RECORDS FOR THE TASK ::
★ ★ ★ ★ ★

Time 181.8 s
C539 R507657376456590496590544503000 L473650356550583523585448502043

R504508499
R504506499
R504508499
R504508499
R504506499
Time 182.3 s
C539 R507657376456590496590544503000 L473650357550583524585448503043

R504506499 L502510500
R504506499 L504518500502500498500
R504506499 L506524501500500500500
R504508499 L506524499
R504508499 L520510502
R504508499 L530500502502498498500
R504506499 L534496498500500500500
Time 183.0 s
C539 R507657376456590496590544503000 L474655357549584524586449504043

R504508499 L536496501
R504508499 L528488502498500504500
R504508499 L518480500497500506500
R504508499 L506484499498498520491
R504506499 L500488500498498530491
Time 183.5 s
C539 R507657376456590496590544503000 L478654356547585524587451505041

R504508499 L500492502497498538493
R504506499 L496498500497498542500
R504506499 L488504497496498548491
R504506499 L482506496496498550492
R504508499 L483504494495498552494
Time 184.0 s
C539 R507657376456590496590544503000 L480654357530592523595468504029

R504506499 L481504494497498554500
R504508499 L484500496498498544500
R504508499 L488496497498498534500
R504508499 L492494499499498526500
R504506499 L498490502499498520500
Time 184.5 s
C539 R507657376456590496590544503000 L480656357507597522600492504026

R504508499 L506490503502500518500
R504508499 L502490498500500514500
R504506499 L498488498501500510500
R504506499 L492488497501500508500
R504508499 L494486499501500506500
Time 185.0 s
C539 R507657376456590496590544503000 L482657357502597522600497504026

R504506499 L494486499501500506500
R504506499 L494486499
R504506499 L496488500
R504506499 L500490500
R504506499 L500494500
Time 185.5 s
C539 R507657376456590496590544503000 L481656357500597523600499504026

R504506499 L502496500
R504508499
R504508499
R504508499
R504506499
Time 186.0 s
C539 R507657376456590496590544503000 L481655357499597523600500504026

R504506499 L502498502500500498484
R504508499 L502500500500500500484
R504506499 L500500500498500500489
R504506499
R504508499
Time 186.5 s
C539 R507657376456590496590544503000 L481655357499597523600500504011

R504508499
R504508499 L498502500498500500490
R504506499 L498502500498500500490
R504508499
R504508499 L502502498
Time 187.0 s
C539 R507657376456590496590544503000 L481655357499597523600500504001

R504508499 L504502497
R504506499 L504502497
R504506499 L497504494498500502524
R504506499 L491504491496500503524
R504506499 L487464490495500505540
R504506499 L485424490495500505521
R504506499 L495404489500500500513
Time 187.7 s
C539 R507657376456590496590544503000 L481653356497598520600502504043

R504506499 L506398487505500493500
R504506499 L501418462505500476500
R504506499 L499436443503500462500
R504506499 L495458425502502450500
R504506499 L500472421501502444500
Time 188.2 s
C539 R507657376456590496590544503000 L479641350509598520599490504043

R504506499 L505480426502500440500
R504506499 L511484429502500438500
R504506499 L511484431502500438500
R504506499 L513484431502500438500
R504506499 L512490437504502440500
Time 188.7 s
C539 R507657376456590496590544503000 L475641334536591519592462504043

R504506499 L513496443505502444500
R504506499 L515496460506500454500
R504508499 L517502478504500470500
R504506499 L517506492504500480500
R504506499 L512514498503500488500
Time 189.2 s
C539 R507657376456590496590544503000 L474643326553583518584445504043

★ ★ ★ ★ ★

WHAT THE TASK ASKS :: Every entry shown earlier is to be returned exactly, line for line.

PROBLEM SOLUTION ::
Time 181.8 s
C539 R507657376456590496590544503000 L473650356550583523585448502043

R504508499
R504506499
R504508499
R504508499
R504506499
Time 182.3 s
C539 R507657376456590496590544503000 L473650357550583524585448503043

R504506499 L502510500
R504506499 L504518500502500498500
R504506499 L506524501500500500500
R504508499 L506524499
R504508499 L520510502
R504508499 L530500502502498498500
R504506499 L534496498500500500500
Time 183.0 s
C539 R507657376456590496590544503000 L474655357549584524586449504043

R504508499 L536496501
R504508499 L528488502498500504500
R504508499 L518480500497500506500
R504508499 L506484499498498520491
R504506499 L500488500498498530491
Time 183.5 s
C539 R507657376456590496590544503000 L478654356547585524587451505041

R504508499 L500492502497498538493
R504506499 L496498500497498542500
R504506499 L488504497496498548491
R504506499 L482506496496498550492
R504508499 L483504494495498552494
Time 184.0 s
C539 R507657376456590496590544503000 L480654357530592523595468504029

R504506499 L481504494497498554500
R504508499 L484500496498498544500
R504508499 L488496497498498534500
R504508499 L492494499499498526500
R504506499 L498490502499498520500
Time 184.5 s
C539 R507657376456590496590544503000 L480656357507597522600492504026

R504508499 L506490503502500518500
R504508499 L502490498500500514500
R504506499 L498488498501500510500
R504506499 L492488497501500508500
R504508499 L494486499501500506500
Time 185.0 s
C539 R507657376456590496590544503000 L482657357502597522600497504026

R504506499 L494486499501500506500
R504506499 L494486499
R504506499 L496488500
R504506499 L500490500
R504506499 L500494500
Time 185.5 s
C539 R507657376456590496590544503000 L481656357500597523600499504026

R504506499 L502496500
R504508499
R504508499
R504508499
R504506499
Time 186.0 s
C539 R507657376456590496590544503000 L481655357499597523600500504026

R504506499 L502498502500500498484
R504508499 L502500500500500500484
R504506499 L500500500498500500489
R504506499
R504508499
Time 186.5 s
C539 R507657376456590496590544503000 L481655357499597523600500504011

R504508499
R504508499 L498502500498500500490
R504506499 L498502500498500500490
R504508499
R504508499 L502502498
Time 187.0 s
C539 R507657376456590496590544503000 L481655357499597523600500504001

R504508499 L504502497
R504506499 L504502497
R504506499 L497504494498500502524
R504506499 L491504491496500503524
R504506499 L487464490495500505540
R504506499 L485424490495500505521
R504506499 L495404489500500500513
Time 187.7 s
C539 R507657376456590496590544503000 L481653356497598520600502504043

R504506499 L506398487505500493500
R504506499 L501418462505500476500
R504506499 L499436443503500462500
R504506499 L495458425502502450500
R504506499 L500472421501502444500
Time 188.2 s
C539 R507657376456590496590544503000 L479641350509598520599490504043

R504506499 L505480426502500440500
R504506499 L511484429502500438500
R504506499 L511484431502500438500
R504506499 L513484431502500438500
R504506499 L512490437504502440500
Time 188.7 s
C539 R507657376456590496590544503000 L475641334536591519592462504043

R504506499 L513496443505502444500
R504506499 L515496460506500454500
R504508499 L517502478504500470500
R504506499 L517506492504500480500
R504506499 L512514498503500488500
Time 189.2 s
C539 R507657376456590496590544503000 L474643326553583518584445504043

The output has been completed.